Tre's labor was so so so quick. Too quick for my liking! No drugs. No time for drugs. I wanted the drugs. I needed those drugs! But baby boy was in a hurry to meet his little family I guess. A big hurry! I labored about only 4 hours this time around, and I was only in my hospital room for about 2.5 of that. So this time around, I wasn't able to remember all the songs on our playlist. I remember hearing the soothing voice of Jason Upton and Bishop Joseph Garlington. I remember hearing the words from "Just like Heaven" that said this: "Something's moving, somethings changing, feels like heaven, feels like heaven on earth."  Something was moving and changing. And heaven was indeed coming to earth in the moment. Because after that, I was fully dilated and [ready] to push. I was incredibly exhausted from pushing for an hour, so this time I didn't hear the song that played when he was born. Thankfully my sister did. These were the lyrics to the song: "It Your breath in our lungs, so we pour out our praise…" Once again, a perfectly placed song in the soundtrack of my life. It's Your breath… so we pour out our praise. My son breathed his first breath, and we praised our God in heaven that he was ours...

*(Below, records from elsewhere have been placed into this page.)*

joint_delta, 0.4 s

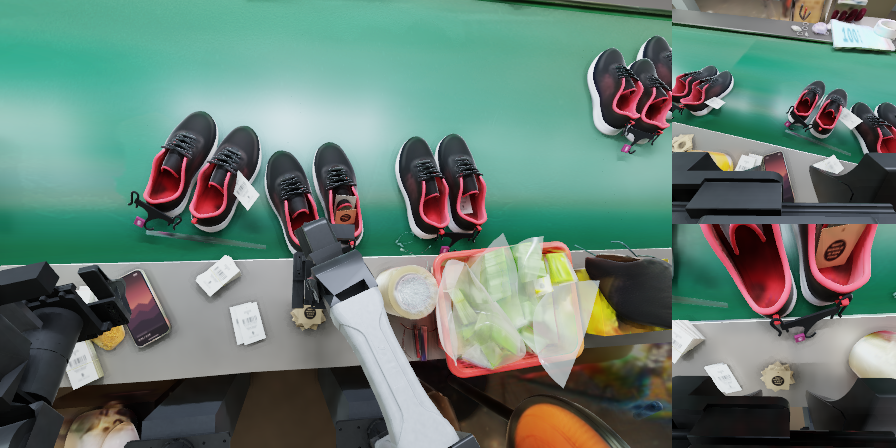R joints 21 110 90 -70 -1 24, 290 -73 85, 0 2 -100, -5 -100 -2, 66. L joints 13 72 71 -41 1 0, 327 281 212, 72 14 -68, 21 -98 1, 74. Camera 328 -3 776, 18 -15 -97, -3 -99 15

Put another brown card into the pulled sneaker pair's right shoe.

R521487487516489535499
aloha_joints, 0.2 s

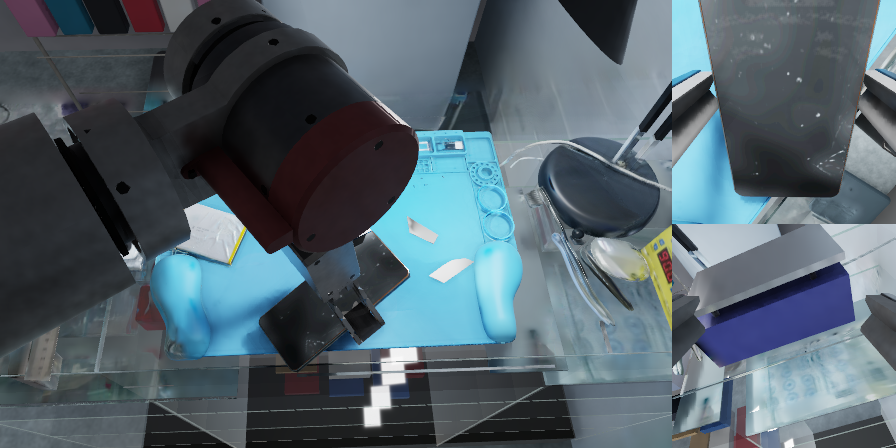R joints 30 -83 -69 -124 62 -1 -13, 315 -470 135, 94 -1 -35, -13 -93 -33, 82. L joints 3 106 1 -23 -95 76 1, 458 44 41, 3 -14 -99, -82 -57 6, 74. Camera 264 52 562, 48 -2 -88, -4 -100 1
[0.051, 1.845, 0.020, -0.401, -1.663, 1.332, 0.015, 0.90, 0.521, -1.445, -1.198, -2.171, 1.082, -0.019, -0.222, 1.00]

Denis and I started this journey together 14 years ago this fall when I first met him at Roberts. I like to say he loved me the moment he saw me. But even though that isn't [exactly] true, it was our starting place. It was the moments our stories aligned. Now, we have been Mr and Mrs for almost 11 years. We have two beautiful children on earth and one waiting for us in heaven. I am rich. Rich in love and in grace. I am thankful for this beautiful life. 

2 comments:

Hannah Hayner said...

I love this so, so much. It's such a beautiful story, and I love hearing all the little and big details God put together to create your family. Thank you for sharing!

Ashley said...

Such a beautiful post, Bec! I need to meet that Tre boy so badly! Love you!